Non è così con la via dell’uomo.
損不足以奉有餘

Si allontana da coloro che non hanno abbastanza da aggiungere alla propria sovrabbondanza.
孰能有餘以奉天下

Chi può prendere la propria sovrabbondanza e con ciò servire tutto sotto il cielo?
唯有道者

 

 

Solo colui che è in possesso del Dao!
是以聖人為而不恃

Pertanto il saggio agisce senza rivendicare i risultati come suoi;
功成而不處

 

 

e quando l’opera è completa non vi si sofferma
其不欲見賢

 non desidera mostrare la propria virtù

Dimenticare la conoscenza. 道德經 48, Dao De Jing

為學日益,為道日損。損之又損,以至於無為。無為而無不為。取天下常以無事,及其有事,不足以取天下。

道德經 XXXXVIII, 48, Dao De Jing

Ogni traduzione è solo una possibile interpretazione

為學日益

cercando la conoscenza giorno per giorno ti accresci
為道日損

cercando il Dao di giorno in giorno decresci
損之又損

decrescendo ed ancora decrescendo
以至於無為

 

 

arrivi al non agire
無為而無不為

 

senza agire nulla rimane incompiuto
取天下常以無事

per conquistare ciò che è sotto il cielo   attieniti all’assenza del fare
及其有事

se hai faccende
不足以取天下

non sei in grado di conquistare ciò che sta sotto il cielo

Sembra che l’arte dei seguaci del Tao道 sia dissolversi nel TUTTO e non accumulare e costruire un io,  funzionale, ma fluire ….

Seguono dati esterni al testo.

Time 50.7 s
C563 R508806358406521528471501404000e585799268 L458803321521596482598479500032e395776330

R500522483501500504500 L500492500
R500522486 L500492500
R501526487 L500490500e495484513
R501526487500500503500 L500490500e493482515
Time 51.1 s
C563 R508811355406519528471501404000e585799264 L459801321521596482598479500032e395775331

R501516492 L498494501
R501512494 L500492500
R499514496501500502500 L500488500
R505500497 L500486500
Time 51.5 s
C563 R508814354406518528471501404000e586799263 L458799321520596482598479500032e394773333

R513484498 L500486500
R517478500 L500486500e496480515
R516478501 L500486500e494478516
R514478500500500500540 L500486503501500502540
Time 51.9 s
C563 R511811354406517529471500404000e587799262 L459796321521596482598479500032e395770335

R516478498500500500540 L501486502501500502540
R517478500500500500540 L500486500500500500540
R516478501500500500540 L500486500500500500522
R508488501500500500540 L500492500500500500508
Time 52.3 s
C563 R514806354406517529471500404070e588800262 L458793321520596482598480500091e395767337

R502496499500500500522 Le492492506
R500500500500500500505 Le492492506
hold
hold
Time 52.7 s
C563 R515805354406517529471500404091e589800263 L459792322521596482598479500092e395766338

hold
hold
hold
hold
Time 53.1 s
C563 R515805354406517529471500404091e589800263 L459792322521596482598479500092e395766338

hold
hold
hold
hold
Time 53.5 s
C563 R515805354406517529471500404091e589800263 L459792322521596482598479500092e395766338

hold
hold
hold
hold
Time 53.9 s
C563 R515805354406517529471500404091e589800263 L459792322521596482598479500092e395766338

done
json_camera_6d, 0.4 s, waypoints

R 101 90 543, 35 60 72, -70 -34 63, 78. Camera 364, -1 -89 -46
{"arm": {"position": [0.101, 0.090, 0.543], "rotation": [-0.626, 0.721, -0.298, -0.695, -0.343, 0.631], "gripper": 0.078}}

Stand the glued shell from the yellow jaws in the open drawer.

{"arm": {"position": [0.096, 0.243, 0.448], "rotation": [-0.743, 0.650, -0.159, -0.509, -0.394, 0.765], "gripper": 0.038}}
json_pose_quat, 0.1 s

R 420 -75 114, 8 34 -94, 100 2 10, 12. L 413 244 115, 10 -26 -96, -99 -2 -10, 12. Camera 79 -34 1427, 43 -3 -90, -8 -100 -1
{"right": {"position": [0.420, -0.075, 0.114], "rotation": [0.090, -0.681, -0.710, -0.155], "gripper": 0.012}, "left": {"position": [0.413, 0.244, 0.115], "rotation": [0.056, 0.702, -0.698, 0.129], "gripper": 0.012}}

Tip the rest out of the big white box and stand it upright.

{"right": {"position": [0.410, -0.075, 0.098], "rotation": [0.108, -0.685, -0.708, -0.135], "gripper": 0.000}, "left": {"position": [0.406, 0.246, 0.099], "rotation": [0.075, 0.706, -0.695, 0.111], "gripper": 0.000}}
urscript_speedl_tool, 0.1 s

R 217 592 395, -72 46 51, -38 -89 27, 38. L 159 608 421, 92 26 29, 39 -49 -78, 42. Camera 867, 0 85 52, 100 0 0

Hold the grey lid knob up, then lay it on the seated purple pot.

有物混成 Indistinta caotica origine del Tutto 道德經 XXV,25 Dao De Jing

道 tao scrittura piccola dei sigilli 小篆 , xiǎozhuàn
道 Tao scrittura piccola dei sigilli 小篆 xiǎozhuàn

有物混成,先天地生。寂兮寥兮,獨立不改,周行而不殆,可以為天下母。吾不知其名,字之曰道,強為之名曰大。大曰逝,逝曰遠,遠曰反。故道大,天大,地大,王亦大。域中有四大,而王居其一焉。人法地,地法天,天法道,道法自然。

道德經 XXV,25Dao De Jing

Ogni traduzione è solo una possibile interpretazione

有物混成

c’era qualcosa di indistinto tuttavia completo
先天地生

nato prima del Cielo e della Terra.
寂兮寥兮 silenzioso, vuoto
獨立不改

si erge solitario senza mai cambiare
周行而不殆

ciclicamente si muove e mai si esaurisce
可以為天下母

Può essere considerata la Madre di tutte le cose.
吾不知其名

Non conosco il suo nome,
字之曰道

 

 

per indicarlo lo chiamo  Dao
強為之名曰大

 

 

costretto a dargli un nome, lo chiamo  Grande.
大曰逝

Grande vuol dire andare
逝曰遠

 

 

partire significa andare lontano
遠曰反

andare lontano significa ritornare
故道大

 

 

Perciò il Dao è grande;
天大

 

 

 grande il ciclo
地大

 

 

La terra è  grande
王亦大

 

 

e anche il re è grande
域中有四大

del mondo del mezzo  ci sono quattro grandi
而王居其一焉

e il re  è uno di esse
人法地

dell’uomo la norma  è la  Terra
地法天

della Terra la norma è il cielo
天法道

 

 

del cielo è il Dao.
道法自然

La norma del Dao è il suo essere quello che è.